Alarmglocken schrillen

Die rund 1 400 deutschen Versandapotheken existieren nicht im rechtsfreien Raum. Sie unterliegen gesetzlichen Anforderungen und Regulierungen – allesamt Anhaltspunkte, nach denen Verbraucher die Achtbarkeit der Anbieter bewerten können. Erfüllt eine Internetapotheke die Auflagen nicht, ist Misstrauen angebracht. Die Alarmglocken sollten beispielsweise schrillen, wenn Händler verschreibungspflichtige Arzneimittel ohne Vorlage eines Rezeptes anbieten. „Das ist illegal“, sagt Tawab. Gleiches gelte für den Fall, dass ein Rezept erst nach dem Kauf eingereicht werden muss oder die Internetapotheke die Ausstellung eines Rezepts anbietet. Rezepte müssen immer vor dem Kauf per Post an den Onlinehändler geschickt werden.

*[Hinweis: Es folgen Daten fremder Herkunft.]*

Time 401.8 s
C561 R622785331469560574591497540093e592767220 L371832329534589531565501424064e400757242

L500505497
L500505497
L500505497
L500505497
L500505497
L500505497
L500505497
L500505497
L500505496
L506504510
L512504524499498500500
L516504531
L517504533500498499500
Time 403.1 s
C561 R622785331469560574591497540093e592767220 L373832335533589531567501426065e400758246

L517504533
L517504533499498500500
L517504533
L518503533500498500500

Internetapotheken sind verpflichtet, allgemeine Geschäftsbedingungen und ein Impressum auf ihre Seite zu stellen. Fehlt dies – wie beispielsweise bei Goldpharma.com – handelt es sich um keinen seriösen Anbieter. Das Impressum muss den Namen des verantwortlichen Apothekers und der zuständigen Apothekenkammer enthalten. Pflicht ist außerdem, die Nummer einer Hotline anzugeben, die mit pharmazeutischem Fachpersonal besetzt ist. „Verbraucher sollten diese Telefonnummer unbedingt vor dem Einkauf testen“, rät Tawab. „Die telefonische Erreichbarkeit und eine kompetente Beratung müssen gegeben sein. Viele illegale Apotheken geben einfach eine gefälschte Nummer an.“

Vorsicht auch bei Dumpingpreisen: Im Bereich der rezeptpflichtigen Arzneien, die Patienten selbst bezahlen müssen – etwa Potenzmittel – ist auch im Internet nur eine beschränkte Rabattspanne möglich. Preisunterschiede von 50 bis 200 Prozent sind illegal und ein Zeichen dafür, dass man es mit Betrügern und gut möglich gefälschten Medikamenten zu tun hat.

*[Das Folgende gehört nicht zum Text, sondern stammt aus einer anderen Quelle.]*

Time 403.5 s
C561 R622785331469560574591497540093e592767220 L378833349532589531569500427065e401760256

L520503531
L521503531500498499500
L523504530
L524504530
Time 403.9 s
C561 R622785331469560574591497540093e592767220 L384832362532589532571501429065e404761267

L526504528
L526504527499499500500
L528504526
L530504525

Ein nützlicher Tipp für Verbraucher: Im Auftrag des Bundesgesundheitsministeriums führt das Deutsche Institut für Medizinische Dokumentation und Information (DIMDI) ein Versandapothekenregister, das öffentlich eingesehen werden kann. Mit allen Apotheken, die über eine behördliche Erlaubnis zum Versand von Arzneimitteln verfügen. Das DIMDI verleiht auch ein Sicherheitslogo. Wer auf das Logo klickt, gelangt direkt zum Register.